Espresso Brew Guide
At least 3 weeks
Around 100 ppm
When brewing espresso in our shops, we have a rather simple approach. Having coffee rested for at least 3 weeks, clean water at a hardness of around 100 ppm, and a machine set to 95°C and 9 bar of pressure will help you to create balanced extractions of our omni-roasted coffees.
When roasted in this way, our coffees also have a very long shelf life. We often continue to experiment with coffees and discover more of their potential beyond 3 months from roast. We recommend a ratio of just over 2:1, our standard recipe uses 17g (0.6oz) of dry coffee to 38g (1.34oz) of espresso in the cup.
We’d like the extraction to take place in over 30 seconds and often up to around 35, but this can vary depending on many factors, including your grinder and the make up of your brewing water. Taste with a critical palate and make adjustments to your brewings.
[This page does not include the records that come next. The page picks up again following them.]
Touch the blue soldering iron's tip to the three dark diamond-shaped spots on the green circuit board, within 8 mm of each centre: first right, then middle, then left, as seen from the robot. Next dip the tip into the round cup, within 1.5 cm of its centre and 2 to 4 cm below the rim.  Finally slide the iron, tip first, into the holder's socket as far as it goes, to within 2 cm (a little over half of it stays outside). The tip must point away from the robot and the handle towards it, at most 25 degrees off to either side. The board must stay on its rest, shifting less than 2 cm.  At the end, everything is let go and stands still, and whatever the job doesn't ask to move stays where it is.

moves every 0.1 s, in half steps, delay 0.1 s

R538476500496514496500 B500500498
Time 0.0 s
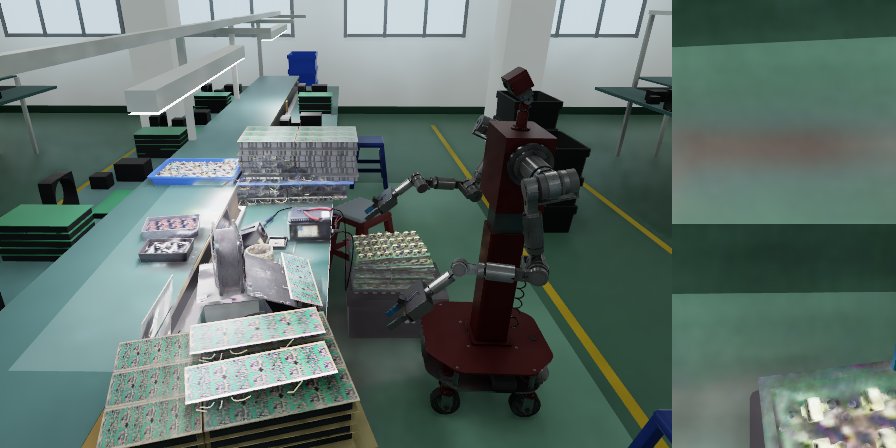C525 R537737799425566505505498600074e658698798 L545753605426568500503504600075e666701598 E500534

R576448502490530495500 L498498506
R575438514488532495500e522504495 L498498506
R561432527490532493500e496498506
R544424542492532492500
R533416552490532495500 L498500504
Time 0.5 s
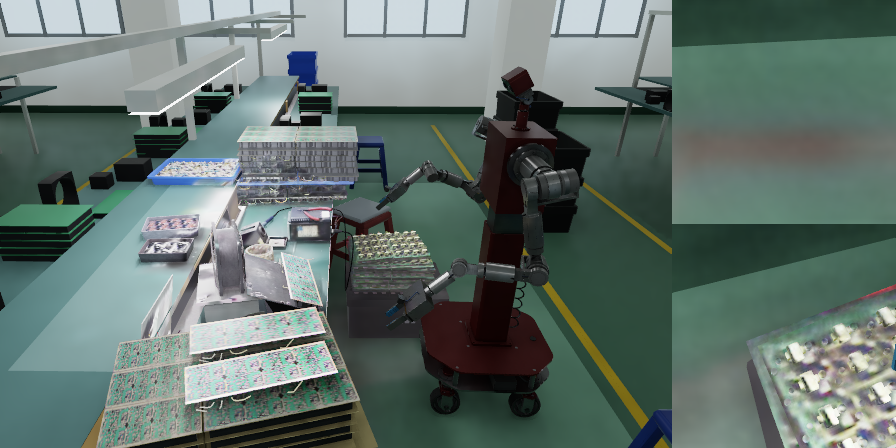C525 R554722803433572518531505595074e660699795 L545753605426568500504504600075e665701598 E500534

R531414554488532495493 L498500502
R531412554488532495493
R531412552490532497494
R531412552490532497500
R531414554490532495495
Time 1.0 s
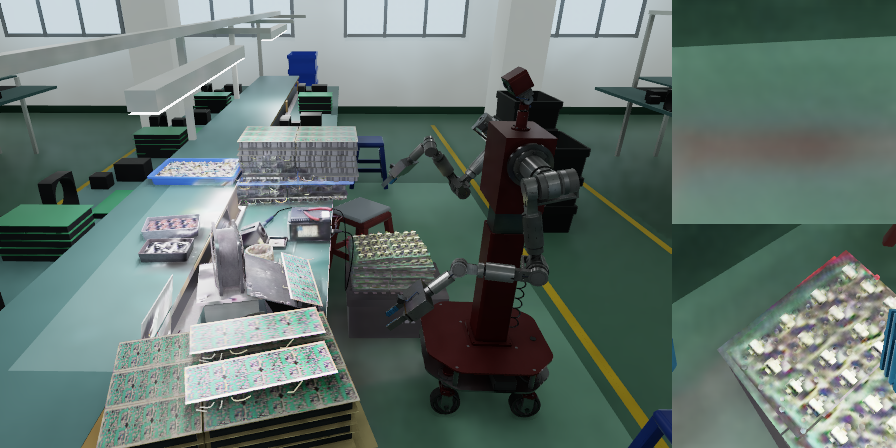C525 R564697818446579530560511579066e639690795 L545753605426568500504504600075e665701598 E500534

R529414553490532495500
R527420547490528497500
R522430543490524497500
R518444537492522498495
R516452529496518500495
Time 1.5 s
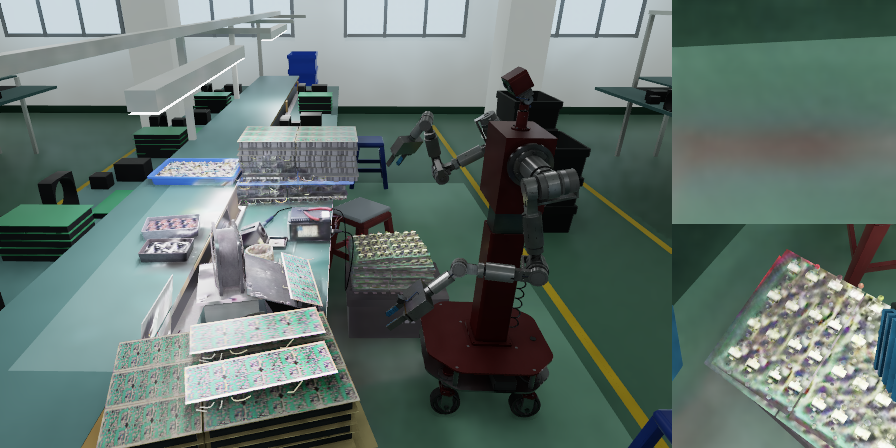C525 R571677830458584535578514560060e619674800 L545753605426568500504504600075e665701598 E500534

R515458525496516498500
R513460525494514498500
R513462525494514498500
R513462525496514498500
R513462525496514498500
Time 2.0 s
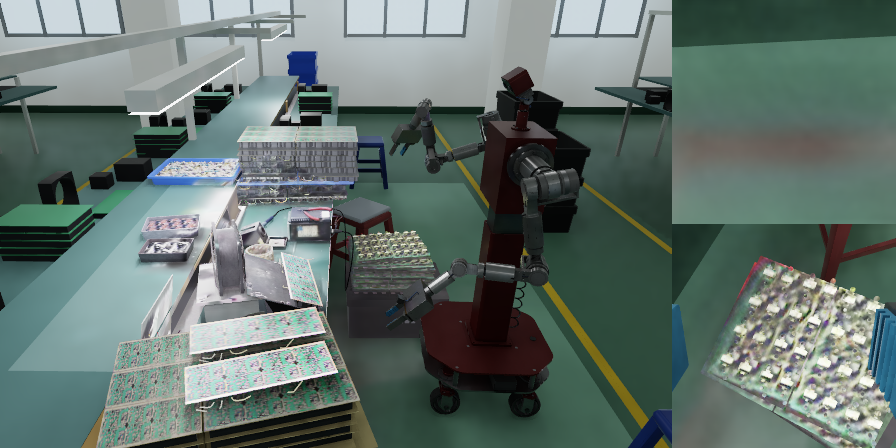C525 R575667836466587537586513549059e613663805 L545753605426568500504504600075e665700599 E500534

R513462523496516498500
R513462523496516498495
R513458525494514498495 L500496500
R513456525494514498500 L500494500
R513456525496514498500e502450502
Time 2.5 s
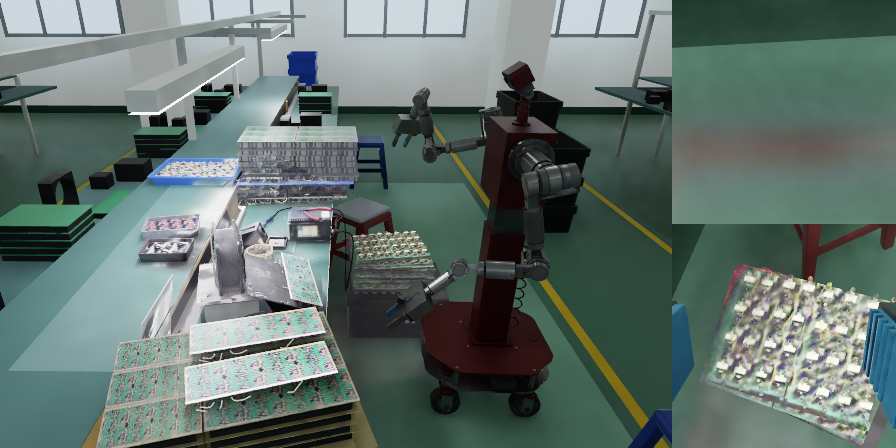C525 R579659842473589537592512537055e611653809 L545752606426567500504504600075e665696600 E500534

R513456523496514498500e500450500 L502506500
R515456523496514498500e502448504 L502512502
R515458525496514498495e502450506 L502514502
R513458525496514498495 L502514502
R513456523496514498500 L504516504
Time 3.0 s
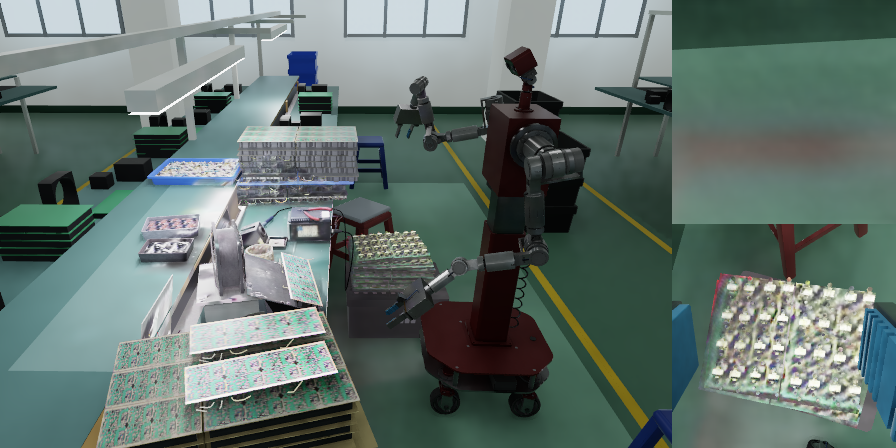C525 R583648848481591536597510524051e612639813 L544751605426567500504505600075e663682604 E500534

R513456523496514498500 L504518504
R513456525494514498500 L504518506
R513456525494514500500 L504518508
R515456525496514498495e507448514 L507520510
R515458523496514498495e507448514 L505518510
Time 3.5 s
Here we recommend resting your coffee for even longer, in our bars in Aarhus we try to use coffee that has been roasted more than 3 weeks ago for espresso. Espresso is also measured slightly differently, here we measure the ratio of dry coffee to the yield of espresso in the cup. For this we recommend placing a small set of scales under your cup as you brew, to measure the weight of espresso as it falls. When we brew our coffees, we recommend starting with a 1:2 ratio of dry coffee to espresso yield, and using the same rules as above to adjust grind size.